Traditional models, such as ARIMA (Box et al., 1970), are designed for univariate time series, where only temporal information is available. Therefore, they face limitations when dealing with challenging real-world data, which often contains complex cross-variate information and auxiliary features. In contrast, numerous deep learning models, particularly Transformer-based models, have been proposed due to their capacity to capture both complex temporal patterns and cross-variate dependencies (Gamboa, 2017; Li et al., 2019; Wen et al., 2017; Zhou et al., 2021; Wu et al., 2021; Lim & Zohren, 2021; Liu et al., 2022a; Zhou et al., 2022b; Liu et al., 2022b; Zhou et al., 2022a) .
The natural intuition is that multivariate models, such as those based on Transformer architectures, should be more effective than univariate models due to their ability to leverage cross-variate information. However, Zeng et al. (2023) revealed that this is not always the case – Transformer-based models can indeed be significantly worse than simple univariate temporal linear models on many commonly used forecasting benchmarks. The multivariate models seem to suffer from overfitting especially when the target time series is not correlated with other covariates. This surprising finding has raised two essential questions:
1. Does cross-variate information truly provide a benefit for time series forecasting?
2. When cross-variate information is not beneficial, can multivariate models still perform as well as univariate models?
To address these questions, we begin by analyzing the effectiveness of temporal linear models. Our findings indicate that their time-step-dependent characteristics render temporal linear models great candidates for learning temporal patterns under common assumptions. Consequently, we gradually increase the capacity of linear models by
1. stacking temporal linear models with non-linearities (TMix-Only),
2. introducing cross-variate feed-forward layers (TSMixer).

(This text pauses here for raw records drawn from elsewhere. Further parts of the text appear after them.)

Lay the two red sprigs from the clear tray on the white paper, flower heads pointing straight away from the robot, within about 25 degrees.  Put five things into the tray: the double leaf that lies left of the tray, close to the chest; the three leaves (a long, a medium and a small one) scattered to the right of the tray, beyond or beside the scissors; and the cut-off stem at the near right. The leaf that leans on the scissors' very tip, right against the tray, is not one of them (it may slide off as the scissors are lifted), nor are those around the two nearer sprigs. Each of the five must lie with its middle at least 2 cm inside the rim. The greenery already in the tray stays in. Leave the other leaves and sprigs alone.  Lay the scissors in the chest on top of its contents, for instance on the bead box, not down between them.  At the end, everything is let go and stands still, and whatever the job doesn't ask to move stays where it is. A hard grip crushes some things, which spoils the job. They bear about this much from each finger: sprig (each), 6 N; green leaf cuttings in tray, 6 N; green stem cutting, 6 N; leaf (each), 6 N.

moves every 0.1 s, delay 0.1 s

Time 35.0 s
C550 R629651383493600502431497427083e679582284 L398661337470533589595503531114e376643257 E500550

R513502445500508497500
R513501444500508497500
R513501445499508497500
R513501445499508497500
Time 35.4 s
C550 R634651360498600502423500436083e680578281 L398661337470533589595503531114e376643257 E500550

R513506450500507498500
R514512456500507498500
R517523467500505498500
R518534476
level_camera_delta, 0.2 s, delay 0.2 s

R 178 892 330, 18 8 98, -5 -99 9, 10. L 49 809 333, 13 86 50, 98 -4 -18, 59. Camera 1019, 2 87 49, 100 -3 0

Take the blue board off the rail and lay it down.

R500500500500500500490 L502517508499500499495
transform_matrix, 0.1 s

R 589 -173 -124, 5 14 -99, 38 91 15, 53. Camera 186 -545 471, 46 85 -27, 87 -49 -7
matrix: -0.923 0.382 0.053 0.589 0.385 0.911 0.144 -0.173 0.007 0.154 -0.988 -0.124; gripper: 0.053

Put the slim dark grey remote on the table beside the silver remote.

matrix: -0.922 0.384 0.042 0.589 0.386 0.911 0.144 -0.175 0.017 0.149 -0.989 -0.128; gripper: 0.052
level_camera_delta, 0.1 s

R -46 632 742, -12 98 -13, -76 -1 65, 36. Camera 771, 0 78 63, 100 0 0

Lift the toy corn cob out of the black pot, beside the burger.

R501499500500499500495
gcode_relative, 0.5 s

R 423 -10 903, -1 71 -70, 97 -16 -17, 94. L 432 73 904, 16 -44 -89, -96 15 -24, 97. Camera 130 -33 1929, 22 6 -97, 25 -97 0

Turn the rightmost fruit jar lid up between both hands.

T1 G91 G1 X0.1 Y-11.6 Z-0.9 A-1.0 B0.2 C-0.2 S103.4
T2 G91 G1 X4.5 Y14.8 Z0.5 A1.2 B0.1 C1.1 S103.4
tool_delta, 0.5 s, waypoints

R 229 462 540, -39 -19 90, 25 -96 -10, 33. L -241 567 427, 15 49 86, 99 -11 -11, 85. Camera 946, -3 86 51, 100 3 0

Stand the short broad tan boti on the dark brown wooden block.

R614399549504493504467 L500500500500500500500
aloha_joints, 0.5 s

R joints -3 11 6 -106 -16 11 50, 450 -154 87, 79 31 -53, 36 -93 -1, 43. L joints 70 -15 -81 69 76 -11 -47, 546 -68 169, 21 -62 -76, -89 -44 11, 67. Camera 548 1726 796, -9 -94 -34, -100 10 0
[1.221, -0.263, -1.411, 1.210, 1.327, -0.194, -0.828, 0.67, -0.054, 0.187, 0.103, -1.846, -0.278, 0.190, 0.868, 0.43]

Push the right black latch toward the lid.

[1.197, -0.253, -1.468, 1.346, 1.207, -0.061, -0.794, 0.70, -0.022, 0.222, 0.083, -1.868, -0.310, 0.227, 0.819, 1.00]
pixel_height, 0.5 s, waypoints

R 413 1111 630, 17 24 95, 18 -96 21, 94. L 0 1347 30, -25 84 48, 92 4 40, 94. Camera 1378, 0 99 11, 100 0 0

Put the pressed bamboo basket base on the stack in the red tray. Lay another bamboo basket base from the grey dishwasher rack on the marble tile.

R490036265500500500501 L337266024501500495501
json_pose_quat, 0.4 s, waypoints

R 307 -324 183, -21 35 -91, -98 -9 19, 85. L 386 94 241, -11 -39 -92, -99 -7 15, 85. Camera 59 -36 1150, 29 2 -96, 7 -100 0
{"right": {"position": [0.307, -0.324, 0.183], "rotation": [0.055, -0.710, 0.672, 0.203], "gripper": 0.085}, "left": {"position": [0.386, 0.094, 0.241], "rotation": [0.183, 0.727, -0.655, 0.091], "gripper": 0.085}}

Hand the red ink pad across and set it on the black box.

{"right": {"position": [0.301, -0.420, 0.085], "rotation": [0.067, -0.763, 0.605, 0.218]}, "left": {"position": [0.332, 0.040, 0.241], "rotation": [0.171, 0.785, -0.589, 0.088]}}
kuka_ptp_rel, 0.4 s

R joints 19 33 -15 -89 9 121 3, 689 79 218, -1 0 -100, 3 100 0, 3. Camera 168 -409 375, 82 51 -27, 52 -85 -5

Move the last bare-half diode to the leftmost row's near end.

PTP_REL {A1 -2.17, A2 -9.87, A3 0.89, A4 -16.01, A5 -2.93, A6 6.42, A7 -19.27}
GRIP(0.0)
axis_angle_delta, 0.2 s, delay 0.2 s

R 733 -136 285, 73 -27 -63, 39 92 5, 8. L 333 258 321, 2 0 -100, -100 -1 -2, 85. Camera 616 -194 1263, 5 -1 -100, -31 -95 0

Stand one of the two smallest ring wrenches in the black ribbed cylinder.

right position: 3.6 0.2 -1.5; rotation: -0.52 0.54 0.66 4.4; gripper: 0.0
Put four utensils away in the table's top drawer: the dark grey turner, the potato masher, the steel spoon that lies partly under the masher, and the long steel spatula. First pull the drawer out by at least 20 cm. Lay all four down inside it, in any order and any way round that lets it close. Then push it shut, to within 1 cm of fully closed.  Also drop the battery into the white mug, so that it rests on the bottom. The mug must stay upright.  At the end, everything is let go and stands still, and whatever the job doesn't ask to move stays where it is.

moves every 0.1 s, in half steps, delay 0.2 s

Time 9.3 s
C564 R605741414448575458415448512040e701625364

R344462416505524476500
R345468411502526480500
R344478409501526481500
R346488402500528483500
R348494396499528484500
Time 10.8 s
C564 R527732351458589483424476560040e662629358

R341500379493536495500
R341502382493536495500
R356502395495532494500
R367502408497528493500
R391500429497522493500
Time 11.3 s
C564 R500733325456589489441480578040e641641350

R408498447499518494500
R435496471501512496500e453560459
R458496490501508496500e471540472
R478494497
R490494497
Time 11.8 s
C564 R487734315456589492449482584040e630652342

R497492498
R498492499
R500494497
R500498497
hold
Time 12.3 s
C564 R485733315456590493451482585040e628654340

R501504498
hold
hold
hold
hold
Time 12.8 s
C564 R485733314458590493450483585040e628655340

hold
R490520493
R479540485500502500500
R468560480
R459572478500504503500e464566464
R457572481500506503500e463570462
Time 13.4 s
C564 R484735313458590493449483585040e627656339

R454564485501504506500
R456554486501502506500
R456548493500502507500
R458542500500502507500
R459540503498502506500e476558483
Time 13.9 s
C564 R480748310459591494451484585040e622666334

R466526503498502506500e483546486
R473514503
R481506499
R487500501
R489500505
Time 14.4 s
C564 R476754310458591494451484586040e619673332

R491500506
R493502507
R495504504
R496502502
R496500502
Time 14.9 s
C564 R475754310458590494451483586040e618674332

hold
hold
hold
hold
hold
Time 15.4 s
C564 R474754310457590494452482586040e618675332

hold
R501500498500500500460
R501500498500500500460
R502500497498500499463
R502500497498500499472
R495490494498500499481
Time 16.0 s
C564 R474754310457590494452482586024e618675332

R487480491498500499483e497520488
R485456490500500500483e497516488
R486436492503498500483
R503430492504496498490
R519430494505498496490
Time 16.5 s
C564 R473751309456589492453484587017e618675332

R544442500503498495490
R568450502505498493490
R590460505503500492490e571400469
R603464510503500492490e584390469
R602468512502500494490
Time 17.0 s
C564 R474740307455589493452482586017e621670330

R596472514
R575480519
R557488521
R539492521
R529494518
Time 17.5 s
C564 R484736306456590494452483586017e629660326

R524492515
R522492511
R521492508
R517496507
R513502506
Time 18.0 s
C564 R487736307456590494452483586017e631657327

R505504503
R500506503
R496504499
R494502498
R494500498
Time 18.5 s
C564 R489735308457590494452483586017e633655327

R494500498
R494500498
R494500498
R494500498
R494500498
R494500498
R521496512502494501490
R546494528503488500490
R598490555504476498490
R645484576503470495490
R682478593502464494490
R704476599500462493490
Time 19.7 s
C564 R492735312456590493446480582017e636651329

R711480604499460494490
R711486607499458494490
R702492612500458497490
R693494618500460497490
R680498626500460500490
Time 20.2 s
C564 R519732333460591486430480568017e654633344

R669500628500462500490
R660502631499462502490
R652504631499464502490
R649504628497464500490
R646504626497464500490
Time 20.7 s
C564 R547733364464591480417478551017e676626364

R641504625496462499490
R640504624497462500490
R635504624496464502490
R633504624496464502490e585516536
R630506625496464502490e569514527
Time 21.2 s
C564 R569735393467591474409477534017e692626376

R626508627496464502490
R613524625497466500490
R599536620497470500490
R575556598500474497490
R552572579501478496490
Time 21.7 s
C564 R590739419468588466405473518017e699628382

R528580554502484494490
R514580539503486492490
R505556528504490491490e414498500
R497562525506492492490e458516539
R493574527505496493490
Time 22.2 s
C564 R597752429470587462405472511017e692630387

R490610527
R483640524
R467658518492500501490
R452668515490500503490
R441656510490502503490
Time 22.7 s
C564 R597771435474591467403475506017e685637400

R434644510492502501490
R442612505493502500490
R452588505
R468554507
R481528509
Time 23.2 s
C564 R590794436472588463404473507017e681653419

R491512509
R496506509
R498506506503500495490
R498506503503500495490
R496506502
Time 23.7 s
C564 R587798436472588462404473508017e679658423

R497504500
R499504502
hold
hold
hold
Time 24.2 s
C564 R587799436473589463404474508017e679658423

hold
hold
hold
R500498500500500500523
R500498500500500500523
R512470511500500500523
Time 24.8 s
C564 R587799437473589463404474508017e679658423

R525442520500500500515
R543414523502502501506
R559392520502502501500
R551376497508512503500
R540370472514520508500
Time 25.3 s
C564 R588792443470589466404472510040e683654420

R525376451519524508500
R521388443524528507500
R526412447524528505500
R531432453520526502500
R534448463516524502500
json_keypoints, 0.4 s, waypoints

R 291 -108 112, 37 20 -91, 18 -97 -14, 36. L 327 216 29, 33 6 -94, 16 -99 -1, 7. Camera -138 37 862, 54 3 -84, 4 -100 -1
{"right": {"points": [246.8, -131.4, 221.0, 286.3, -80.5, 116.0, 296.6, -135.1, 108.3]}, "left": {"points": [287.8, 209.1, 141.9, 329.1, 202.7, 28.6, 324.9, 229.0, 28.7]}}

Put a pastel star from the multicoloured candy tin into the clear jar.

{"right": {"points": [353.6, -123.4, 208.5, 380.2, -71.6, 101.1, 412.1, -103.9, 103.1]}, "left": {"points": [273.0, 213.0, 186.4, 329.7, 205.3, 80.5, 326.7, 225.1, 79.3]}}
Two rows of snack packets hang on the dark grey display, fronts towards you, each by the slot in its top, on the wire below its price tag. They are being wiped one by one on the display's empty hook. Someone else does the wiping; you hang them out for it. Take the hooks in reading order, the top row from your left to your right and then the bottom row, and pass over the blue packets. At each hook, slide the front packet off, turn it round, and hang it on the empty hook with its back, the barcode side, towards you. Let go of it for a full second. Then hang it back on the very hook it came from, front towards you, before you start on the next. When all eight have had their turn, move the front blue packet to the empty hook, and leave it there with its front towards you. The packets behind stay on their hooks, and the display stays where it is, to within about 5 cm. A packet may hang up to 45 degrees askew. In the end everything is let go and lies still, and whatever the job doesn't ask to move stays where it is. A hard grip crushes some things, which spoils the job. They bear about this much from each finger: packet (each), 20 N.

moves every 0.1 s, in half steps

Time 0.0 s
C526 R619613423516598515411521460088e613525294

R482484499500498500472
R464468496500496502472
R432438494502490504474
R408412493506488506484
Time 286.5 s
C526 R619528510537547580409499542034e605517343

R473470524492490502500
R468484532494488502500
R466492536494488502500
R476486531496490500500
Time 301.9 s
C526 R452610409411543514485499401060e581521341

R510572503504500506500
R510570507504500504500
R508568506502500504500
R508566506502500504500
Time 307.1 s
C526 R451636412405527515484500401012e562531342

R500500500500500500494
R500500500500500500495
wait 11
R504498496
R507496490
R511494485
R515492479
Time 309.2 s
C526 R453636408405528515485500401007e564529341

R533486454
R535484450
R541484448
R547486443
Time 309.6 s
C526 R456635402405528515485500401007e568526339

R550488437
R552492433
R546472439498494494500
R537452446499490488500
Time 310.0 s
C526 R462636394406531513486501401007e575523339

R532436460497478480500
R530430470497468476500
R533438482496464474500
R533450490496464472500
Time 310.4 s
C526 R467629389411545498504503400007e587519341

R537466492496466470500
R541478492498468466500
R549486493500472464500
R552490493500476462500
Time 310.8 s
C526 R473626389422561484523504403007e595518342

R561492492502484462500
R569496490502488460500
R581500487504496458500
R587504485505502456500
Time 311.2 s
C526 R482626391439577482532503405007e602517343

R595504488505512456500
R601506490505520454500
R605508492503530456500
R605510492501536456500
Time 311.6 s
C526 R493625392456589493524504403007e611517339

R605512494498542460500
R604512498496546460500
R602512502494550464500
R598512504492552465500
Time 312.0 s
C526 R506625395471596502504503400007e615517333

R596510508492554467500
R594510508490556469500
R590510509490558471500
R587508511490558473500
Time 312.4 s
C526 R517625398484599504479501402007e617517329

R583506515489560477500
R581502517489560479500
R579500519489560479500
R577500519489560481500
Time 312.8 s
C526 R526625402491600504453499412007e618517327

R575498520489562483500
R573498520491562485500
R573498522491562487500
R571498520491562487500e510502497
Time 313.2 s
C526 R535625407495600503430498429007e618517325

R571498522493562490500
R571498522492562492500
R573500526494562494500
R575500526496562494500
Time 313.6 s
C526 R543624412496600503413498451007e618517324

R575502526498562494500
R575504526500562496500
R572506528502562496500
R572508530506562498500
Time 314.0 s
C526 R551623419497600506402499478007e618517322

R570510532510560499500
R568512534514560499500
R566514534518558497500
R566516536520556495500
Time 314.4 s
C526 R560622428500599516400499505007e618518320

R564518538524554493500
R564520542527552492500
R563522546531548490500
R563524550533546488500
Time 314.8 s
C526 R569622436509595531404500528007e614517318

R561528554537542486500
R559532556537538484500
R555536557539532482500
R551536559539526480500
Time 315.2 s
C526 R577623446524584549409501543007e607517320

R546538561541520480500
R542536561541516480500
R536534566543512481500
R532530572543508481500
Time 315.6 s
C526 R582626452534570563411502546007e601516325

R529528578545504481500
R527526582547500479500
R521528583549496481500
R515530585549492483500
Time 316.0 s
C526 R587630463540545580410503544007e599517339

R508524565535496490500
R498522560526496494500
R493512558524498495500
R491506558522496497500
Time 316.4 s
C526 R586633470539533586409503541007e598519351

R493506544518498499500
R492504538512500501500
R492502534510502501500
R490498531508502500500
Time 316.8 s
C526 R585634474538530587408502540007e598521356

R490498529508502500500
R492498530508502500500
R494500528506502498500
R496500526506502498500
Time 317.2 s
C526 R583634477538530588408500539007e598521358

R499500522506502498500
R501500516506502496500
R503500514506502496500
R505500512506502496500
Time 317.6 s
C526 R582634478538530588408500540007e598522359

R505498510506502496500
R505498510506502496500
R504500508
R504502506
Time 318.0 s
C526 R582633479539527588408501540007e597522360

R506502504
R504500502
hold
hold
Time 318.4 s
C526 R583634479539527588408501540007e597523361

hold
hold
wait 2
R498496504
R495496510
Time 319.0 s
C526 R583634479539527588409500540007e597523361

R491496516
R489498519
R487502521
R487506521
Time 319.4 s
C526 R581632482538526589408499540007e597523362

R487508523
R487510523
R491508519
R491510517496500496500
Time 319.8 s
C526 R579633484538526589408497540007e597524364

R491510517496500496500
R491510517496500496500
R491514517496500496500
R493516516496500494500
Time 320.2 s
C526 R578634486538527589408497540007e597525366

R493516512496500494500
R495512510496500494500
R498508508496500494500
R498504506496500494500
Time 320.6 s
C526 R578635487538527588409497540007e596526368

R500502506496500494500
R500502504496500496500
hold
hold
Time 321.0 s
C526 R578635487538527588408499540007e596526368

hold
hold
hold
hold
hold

The resulting TSMixer alternatively applies MLPs across time and feature dimensions, conceptually corresponding to time-mixing and feature-mixing operations, efficiently capturing both temporal patterns and cross-variate information, as illustrated in Fig. 1. The residual designs ensure that TSMixer retains the capacity of temporal linear models while still being able to exploit cross-variate information.
We evaluate TSMixer on commonly used long-term forecasting datasets (Wu et al., 2021) where univariate models have outperformed multivariate models. Our ablation study demonstrates the effectiveness of stacking temporal linear models and validates that cross-variate information is less beneficial on these popular datasets, explaining the superior performance of univariate models. Even so, TSMixer is on par with state-of-the-art univariate models and significantly outperforms other multivariate models.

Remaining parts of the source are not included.